Source: AddMeshCube via Alamy Stock Photo
Hundreds of open source large language model (LLM) builder servers and dozens of vector databases are leaking highly sensitive information to the open Web.
As companies rush to integrate AI into their business workflows, they occasionally pay insufficient attention to how to secure these tools, and the information they trust them with. In a new report, Legit security researcher Naphtali Deutsch demonstrated as much by scanning the Web for two kinds of potentially vulnerable open source (OSS) AI services: vector databases — which store data for AI tools — and LLM application builders — specifically, the open source program Flowise. The investigation unearthed a bevy of sensitive personal and corporate data, unknowingly exposed by organizations stumbling to get in on the generative AI revolution.

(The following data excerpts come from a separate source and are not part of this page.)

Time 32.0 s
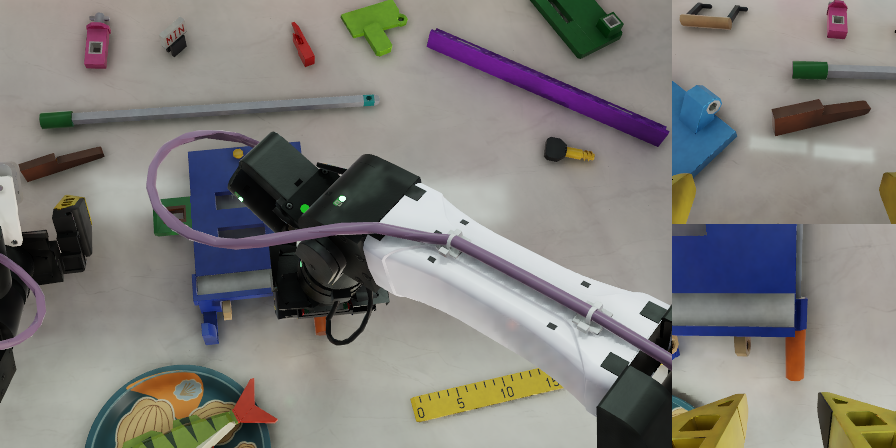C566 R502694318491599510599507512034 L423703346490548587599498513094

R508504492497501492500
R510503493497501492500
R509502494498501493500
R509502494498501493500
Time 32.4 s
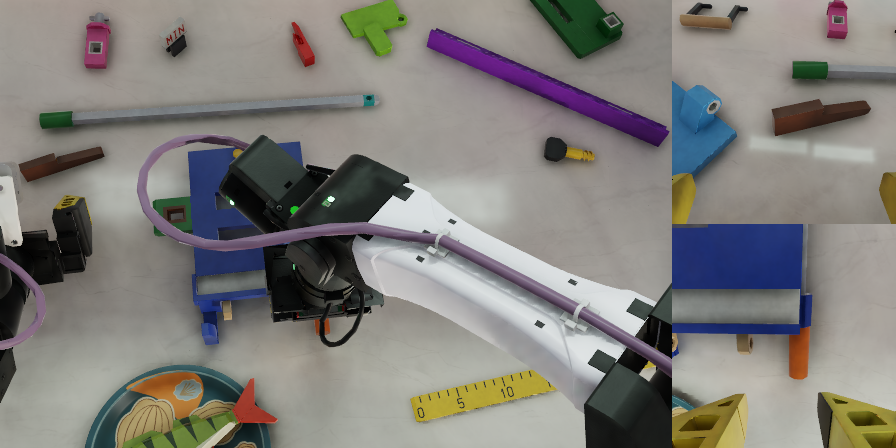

"A lot of programmers see these tools on the Internet, then try to set them up in their environment," Deutsch says, but those same programmers are leaving security considerations behind.
Hundreds of Unpatched Flowise Servers
Flowise is a low-code tool for building all kinds of LLM applications. It's backed by Y Combinator, and sports tens of thousands of stars on GitHub.

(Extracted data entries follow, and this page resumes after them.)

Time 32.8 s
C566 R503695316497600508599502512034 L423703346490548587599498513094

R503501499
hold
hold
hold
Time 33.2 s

Whether it be a customer support bot or a tool for generating and extracting data for downstream programming and other tasks, the programs that developers build with Flowise tend to access and manage large quantities of data. It's no wonder, then, that the majority of Flowise servers are password-protected.
A password, however, isn't security enough. Earlier this year, a researcher in India discovered an authentication bypass vulnerability in Flowise versions 1.6.2 and earlier, which can be triggered by simply capitalizing a few characters in the program's API endpoints. Tracked as CVE-2024-31621, the issue earned a "high" 7.6 score on the CVSS Version 3 scale.
By exploiting CVE-2024-31621, Legit's Deutsch cracked 438 Flowise servers. Inside were GitHub access tokens, OpenAI API keys, Flowise passwords and API keys in plaintext, configurations and prompts associated with Flowise apps, and more.
"With a GitHub API token, you can get access to private repositories," Deutsch emphasizes, as just one example of the kinds of follow-on attacks such data can enable. "We also found API keys to other vector databases, like Pinecone, a very popular SaaS platform. You could use those to get into a database, and dump all the data you found — maybe private and confidential data."
Tens of Unprotected Vector Databases
Vector databases store any kind of data an AI app might need to retrieve, in fact, and those accessible from the broader web can be attacked directly.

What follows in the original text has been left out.